A decade prior, Simon was walking back to her car while her nine-year-old son waited inside. She found herself caught between a barrage of bullets on Eastern Parkway, screaming she was shot moments later.

“It hurts that I will never see my mother’s face again,” Assistant District Attorney Olatokunbo Olaniyan read from a letter by Simon’s son. “She was my best friend. She was my world.”

Throughout both trials, Dubarry took an argument of self-defense, saying he wrongfully became the target of the Folk Nation street gang. When Humberto Benjamin from the gang showed up at 390 Eastern Parkway in Crown Heights looking for vengeance from a previous spat, Dubarry became his prey, trial testimony showed.

The two took the street and opened fire, Dubarry firing about 10 times and accidentally striking Simon in her gut. She died from the injury the same day at Kings County Hospital.

Dubarry was arrested on Dec. 23, 2007 at a Days Inn in Augusta, Georgia, living under a different name.

He asked for the family’s forgiveness at sentencing, saying it was never his intention to kill Simon.

“Every night, I got a picture of your mother, I got a picture of your sister,” Dubarry said looking over to the family. “I look at your mother and I ask God for forgiveness.”

Supreme Court Justice Miriam Cyrulnik addressed both the victim’s and Dubarry’s family before dealing the sentence.

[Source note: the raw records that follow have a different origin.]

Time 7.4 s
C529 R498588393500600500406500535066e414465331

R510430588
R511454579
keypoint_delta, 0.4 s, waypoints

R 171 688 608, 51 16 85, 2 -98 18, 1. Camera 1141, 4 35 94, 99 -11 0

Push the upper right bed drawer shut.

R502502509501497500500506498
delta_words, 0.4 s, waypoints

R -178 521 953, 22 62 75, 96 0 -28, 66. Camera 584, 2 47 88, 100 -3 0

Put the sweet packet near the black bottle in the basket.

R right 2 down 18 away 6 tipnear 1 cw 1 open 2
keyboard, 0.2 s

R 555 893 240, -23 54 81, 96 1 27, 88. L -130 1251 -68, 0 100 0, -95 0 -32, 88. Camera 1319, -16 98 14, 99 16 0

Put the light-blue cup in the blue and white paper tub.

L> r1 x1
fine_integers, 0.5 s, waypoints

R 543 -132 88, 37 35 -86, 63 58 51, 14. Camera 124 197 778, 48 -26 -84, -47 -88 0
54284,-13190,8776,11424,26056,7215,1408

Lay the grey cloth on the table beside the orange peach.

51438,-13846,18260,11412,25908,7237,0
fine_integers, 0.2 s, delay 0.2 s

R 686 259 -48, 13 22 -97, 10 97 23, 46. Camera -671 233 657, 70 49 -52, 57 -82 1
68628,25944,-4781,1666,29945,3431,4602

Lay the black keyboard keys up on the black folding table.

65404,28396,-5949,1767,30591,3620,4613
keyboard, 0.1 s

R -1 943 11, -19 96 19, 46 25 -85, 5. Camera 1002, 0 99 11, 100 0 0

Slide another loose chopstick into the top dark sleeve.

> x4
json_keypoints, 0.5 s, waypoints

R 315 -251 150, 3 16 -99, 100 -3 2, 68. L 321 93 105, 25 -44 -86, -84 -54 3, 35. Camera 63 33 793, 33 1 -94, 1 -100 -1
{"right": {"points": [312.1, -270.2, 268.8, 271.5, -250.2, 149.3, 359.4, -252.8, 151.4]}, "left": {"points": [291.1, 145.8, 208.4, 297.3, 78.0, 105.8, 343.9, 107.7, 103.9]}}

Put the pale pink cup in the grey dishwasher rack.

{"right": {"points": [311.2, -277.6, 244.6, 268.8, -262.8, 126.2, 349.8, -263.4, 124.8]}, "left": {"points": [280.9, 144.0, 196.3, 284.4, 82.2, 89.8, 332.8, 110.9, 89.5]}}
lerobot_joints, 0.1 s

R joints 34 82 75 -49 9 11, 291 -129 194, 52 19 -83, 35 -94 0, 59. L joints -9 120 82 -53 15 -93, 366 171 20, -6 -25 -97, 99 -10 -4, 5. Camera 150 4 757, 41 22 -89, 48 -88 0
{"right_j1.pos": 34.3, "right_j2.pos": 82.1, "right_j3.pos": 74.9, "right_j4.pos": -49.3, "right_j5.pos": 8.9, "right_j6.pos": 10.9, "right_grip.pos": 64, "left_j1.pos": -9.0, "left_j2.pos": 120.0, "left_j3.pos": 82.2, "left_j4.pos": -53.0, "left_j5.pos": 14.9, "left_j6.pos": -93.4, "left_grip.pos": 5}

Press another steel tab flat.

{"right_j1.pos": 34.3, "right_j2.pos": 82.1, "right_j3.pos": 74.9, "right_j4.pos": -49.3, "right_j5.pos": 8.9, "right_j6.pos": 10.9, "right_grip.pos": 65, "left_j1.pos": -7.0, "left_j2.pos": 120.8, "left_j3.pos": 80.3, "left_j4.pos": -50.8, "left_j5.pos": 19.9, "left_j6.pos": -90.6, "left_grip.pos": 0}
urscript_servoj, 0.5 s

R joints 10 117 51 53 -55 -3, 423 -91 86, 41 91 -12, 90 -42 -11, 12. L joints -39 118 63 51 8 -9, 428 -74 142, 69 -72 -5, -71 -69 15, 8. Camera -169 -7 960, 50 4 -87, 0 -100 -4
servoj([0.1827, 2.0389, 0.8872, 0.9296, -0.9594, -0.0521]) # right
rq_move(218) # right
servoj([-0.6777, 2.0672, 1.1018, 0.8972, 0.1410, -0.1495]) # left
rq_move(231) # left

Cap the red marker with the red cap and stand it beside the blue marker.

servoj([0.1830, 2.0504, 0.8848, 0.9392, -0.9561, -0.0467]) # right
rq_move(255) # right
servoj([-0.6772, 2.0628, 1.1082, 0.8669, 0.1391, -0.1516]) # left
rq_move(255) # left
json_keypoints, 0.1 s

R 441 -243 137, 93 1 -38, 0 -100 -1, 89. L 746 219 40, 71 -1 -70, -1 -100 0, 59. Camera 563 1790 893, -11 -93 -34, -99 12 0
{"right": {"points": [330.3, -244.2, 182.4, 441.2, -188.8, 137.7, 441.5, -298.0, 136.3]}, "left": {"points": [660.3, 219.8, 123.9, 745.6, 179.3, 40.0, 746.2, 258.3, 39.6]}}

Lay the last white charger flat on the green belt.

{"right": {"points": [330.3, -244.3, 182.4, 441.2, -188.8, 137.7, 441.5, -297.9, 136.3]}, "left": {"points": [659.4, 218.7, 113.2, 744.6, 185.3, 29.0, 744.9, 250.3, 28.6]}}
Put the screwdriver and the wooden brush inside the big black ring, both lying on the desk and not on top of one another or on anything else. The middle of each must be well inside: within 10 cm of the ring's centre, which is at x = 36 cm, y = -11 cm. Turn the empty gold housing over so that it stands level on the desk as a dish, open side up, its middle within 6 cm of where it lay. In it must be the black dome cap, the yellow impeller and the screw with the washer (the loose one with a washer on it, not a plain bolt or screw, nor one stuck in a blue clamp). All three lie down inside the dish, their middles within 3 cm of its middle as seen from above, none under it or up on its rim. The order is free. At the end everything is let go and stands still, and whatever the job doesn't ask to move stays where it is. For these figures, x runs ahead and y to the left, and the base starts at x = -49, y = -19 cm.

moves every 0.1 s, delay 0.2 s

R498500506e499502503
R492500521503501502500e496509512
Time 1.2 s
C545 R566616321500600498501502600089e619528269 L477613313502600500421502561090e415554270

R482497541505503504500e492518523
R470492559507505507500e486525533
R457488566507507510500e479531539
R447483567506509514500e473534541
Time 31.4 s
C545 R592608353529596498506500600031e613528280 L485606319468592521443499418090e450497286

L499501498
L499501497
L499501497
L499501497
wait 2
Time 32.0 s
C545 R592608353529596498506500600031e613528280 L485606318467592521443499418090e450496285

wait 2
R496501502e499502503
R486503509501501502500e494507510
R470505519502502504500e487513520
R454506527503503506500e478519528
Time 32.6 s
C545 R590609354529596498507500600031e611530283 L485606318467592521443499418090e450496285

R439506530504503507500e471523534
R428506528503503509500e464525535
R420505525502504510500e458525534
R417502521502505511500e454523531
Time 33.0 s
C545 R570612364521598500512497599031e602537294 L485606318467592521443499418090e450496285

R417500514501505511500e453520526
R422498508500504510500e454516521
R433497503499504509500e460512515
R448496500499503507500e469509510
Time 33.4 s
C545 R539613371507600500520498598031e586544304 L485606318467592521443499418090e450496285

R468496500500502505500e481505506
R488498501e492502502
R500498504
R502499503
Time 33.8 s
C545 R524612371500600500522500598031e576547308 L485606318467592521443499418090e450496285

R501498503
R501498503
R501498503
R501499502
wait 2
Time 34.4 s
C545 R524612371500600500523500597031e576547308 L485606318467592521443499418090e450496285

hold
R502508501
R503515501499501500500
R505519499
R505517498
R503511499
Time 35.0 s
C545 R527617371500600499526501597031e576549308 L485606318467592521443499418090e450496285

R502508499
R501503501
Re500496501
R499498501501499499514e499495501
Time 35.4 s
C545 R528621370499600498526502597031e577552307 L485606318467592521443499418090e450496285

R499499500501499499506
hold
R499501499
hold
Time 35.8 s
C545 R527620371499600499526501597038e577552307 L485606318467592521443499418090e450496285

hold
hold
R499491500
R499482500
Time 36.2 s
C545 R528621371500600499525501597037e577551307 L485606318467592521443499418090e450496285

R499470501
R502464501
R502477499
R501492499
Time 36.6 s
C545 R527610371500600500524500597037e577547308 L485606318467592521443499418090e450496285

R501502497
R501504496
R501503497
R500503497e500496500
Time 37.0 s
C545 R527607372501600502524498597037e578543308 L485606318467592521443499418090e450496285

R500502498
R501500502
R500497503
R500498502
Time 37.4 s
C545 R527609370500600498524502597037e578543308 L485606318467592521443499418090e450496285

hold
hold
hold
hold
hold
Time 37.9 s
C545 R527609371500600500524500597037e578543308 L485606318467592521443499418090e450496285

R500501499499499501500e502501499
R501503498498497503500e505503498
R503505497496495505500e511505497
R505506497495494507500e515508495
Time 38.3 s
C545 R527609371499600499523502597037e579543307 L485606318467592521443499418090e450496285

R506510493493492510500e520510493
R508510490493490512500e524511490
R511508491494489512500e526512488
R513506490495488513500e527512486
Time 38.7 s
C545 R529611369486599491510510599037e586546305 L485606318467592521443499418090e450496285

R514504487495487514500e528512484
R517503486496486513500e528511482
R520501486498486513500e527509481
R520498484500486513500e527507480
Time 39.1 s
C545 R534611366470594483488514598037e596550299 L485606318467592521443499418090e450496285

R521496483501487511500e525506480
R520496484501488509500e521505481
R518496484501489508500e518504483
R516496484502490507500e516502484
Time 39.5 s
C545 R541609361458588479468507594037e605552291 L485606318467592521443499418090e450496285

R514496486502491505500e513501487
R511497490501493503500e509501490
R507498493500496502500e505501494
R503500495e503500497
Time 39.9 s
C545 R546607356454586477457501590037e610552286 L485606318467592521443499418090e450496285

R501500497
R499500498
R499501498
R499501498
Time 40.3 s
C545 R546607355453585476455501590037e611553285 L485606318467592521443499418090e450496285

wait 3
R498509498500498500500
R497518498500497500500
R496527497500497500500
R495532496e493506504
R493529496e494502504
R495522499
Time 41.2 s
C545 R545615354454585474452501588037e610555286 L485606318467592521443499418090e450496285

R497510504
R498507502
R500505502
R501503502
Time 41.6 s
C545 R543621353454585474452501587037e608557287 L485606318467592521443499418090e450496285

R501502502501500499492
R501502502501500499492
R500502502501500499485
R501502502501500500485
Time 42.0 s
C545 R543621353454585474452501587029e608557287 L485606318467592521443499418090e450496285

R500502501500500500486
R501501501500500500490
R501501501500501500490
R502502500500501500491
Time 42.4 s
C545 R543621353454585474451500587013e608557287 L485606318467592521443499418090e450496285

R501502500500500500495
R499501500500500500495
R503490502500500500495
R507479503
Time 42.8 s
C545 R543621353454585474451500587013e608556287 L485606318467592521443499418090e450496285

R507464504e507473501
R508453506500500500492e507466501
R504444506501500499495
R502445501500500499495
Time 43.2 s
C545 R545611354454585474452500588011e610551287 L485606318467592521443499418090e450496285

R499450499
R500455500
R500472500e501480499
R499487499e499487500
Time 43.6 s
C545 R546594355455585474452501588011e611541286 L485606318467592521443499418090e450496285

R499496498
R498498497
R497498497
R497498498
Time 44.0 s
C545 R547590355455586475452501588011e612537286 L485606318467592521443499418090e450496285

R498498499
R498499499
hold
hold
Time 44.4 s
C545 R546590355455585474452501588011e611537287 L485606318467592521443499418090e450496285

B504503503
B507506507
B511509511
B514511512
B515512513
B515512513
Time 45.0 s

“There are only losers on both sides,” Cyrulnik said. “No prison sentence can bring Carol Simon back.”

Dubarry was sentenced to 20 years to life in prison in 2009 but his conviction was overturned when a Court of Appeals judge found his charges of intentional murder and depraved indifference murder should have been mutually exclusive.

He has subsequently spent the last decade in prison and was convicted only of depraved indifference murder in his recent trial.